Pra dormir junto, tem que ser graduado. Quando o cara é assim,
novinho, solteiro, ele espalha pra firma inteira que dormiu com você.
Já os altos executivos, não. Até porque, quase
sempre, eles são casados e não vão querer se expor.
Eles falam só é com os amigos mais próximos deles,
que, por sua vez, também são homens de classe. Nesse caso,
o cara vai estar é fazendo propaganda de você. Propaganda
boca a boca. Eu estou falando isso pelo lado profissional.
Do jeito que eu falo, pode até parecer que eu vou pra cama com
homem por dinheiro. Não é isso. É só o meu
jeito. Eu sempre falo o que eu penso, espontaneamente. É difícil
explicar. Não é o dinheiro desses homens que me atrai.

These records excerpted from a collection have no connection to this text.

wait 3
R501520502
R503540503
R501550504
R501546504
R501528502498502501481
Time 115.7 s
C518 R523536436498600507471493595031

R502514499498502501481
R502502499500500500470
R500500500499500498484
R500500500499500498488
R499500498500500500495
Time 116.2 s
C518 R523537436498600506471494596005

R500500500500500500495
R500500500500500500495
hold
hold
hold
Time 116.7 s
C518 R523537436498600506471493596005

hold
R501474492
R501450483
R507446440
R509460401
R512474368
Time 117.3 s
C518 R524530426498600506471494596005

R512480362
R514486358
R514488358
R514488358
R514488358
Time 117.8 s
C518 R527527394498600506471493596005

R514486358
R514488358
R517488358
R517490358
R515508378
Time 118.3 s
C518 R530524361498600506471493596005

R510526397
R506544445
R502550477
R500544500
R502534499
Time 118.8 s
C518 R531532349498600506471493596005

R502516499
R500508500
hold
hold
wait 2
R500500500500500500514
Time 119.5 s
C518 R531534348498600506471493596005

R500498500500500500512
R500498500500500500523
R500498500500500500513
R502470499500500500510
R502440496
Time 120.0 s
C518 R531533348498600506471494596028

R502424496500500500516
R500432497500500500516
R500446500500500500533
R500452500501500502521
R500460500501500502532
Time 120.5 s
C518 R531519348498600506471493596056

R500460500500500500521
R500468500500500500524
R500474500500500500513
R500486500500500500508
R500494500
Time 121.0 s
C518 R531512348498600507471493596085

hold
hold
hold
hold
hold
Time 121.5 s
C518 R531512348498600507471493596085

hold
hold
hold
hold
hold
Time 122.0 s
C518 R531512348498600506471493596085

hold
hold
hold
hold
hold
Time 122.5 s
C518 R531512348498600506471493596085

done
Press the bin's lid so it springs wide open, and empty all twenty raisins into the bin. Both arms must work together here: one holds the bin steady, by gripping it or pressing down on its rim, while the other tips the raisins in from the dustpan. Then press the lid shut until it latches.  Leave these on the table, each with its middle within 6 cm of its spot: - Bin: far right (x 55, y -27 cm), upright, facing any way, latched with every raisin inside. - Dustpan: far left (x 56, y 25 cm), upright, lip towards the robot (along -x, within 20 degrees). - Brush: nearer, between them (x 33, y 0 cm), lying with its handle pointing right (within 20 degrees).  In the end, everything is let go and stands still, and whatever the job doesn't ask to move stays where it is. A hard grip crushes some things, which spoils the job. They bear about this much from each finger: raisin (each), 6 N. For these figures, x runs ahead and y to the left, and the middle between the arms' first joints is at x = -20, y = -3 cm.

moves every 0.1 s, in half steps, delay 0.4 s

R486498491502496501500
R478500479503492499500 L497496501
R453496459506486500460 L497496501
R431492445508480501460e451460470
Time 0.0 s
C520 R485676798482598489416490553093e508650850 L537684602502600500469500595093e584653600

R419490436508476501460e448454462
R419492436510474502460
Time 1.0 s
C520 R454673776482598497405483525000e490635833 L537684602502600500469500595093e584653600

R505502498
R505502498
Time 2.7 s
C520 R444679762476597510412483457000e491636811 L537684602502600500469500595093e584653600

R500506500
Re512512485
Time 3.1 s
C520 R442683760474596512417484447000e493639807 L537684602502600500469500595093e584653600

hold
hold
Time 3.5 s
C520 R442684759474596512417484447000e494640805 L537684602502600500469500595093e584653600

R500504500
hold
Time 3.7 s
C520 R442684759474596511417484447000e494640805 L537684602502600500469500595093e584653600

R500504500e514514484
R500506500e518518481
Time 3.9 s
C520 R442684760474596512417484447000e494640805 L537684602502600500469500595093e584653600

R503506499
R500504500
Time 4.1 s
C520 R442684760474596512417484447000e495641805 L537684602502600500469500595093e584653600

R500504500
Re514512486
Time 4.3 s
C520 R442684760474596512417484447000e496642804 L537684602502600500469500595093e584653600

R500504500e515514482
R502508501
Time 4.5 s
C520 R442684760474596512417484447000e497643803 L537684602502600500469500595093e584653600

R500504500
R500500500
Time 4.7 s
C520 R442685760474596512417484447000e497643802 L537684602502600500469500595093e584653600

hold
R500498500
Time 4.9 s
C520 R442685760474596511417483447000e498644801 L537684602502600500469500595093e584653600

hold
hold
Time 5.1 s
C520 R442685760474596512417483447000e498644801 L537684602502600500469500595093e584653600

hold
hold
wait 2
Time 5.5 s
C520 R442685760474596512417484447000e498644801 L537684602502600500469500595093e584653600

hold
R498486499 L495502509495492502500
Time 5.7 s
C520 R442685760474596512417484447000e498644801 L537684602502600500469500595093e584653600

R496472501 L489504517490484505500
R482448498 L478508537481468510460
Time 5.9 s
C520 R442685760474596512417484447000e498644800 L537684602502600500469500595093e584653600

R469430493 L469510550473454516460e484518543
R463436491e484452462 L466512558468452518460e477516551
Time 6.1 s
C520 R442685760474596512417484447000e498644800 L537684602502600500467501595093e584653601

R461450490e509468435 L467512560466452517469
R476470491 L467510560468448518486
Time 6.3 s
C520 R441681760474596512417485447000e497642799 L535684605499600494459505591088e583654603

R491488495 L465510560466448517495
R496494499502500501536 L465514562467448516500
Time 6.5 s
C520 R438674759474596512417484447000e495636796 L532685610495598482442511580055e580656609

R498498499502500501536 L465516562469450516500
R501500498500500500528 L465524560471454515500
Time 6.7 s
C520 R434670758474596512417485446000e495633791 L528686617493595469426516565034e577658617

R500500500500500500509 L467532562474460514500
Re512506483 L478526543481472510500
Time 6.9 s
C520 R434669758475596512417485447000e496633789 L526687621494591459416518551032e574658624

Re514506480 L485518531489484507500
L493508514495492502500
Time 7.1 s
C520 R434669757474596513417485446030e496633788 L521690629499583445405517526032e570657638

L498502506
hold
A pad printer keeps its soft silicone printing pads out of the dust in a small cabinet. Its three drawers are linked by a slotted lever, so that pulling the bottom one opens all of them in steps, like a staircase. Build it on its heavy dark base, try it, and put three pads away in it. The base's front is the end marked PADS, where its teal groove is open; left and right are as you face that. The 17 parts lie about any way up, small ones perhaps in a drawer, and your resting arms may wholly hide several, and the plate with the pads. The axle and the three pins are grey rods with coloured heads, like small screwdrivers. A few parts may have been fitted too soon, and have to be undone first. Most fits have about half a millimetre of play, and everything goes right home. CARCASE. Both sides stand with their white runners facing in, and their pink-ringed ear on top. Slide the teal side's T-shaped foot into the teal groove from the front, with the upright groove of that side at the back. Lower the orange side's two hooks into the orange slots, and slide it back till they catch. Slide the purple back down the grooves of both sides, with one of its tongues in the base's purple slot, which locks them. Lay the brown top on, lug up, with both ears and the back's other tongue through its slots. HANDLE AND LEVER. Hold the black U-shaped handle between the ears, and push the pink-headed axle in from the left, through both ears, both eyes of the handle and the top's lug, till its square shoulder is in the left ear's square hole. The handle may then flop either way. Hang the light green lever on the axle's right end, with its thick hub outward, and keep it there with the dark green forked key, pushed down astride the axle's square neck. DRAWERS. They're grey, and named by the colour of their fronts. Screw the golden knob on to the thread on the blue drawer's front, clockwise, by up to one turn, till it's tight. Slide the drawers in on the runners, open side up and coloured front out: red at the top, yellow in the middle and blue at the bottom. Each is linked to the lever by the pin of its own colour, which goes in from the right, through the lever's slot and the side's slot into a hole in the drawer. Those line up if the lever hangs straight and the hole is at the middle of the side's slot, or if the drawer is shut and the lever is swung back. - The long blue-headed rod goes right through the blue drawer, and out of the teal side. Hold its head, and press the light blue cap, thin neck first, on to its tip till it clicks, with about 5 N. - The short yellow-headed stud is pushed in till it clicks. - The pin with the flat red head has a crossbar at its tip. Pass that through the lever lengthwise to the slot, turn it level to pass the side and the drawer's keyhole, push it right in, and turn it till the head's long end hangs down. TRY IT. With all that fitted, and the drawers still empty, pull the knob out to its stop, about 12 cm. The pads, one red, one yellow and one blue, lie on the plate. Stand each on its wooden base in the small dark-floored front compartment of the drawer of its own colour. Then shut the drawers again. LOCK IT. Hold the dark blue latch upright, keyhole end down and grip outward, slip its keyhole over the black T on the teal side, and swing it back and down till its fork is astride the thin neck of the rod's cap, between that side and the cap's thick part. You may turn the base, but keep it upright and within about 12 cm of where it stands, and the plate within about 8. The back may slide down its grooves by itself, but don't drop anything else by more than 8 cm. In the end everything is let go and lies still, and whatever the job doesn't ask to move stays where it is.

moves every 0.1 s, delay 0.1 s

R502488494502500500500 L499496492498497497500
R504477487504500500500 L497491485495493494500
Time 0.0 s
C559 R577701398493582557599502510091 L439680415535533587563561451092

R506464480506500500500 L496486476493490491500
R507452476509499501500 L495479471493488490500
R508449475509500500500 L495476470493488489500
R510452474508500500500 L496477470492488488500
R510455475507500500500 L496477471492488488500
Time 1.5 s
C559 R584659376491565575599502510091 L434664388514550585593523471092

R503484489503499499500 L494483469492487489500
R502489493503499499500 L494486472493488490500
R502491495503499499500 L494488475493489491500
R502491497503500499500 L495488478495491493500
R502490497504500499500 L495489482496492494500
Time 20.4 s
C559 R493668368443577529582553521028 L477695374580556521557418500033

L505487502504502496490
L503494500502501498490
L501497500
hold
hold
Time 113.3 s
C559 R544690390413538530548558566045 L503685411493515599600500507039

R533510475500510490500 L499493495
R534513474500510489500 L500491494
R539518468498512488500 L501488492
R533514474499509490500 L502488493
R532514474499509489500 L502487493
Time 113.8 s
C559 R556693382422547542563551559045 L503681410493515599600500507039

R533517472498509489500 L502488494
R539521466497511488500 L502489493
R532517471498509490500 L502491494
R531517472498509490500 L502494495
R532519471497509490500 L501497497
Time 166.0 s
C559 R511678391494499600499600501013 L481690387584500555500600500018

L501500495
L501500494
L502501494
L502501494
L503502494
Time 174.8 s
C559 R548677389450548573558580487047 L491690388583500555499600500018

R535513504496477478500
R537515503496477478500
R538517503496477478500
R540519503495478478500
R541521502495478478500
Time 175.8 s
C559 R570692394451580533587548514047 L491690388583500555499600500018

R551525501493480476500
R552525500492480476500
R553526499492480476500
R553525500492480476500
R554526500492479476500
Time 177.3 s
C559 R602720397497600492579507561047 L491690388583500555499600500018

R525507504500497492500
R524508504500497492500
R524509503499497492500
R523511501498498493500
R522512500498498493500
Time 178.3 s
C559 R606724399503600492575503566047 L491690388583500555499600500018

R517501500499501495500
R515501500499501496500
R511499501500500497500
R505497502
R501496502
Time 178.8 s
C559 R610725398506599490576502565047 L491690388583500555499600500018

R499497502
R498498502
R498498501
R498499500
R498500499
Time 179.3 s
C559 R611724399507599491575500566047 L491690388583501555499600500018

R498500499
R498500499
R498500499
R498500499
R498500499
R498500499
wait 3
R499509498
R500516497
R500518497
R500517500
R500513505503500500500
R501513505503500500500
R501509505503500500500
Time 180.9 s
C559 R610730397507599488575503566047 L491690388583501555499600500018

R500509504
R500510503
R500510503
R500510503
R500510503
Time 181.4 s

O que me atrai é todo um estilo, é tudo que esse cara
pode me ensinar, pode me ajudar como pessoa, como profissional. As oportunidades
que ele pode criar pra mim. As portas que ele pode abrir. E, a nível
pessoal, é principalmente o estilo, o jeito de ser. É
que esses homens mais assim, como eu vou dizer?, mais, não encontro
a palavra, mais... mais empresários, vai, esses homens que são
empresários têm mais experiência, já viajaram
pra fora, sabem escolher um bom vinho podem pagar uma boa academia pra
se manter em forma. Aliás, se tem uma coisa que corta a minha
onda é barriga. Pra mim, é o maior sinal de desleixo.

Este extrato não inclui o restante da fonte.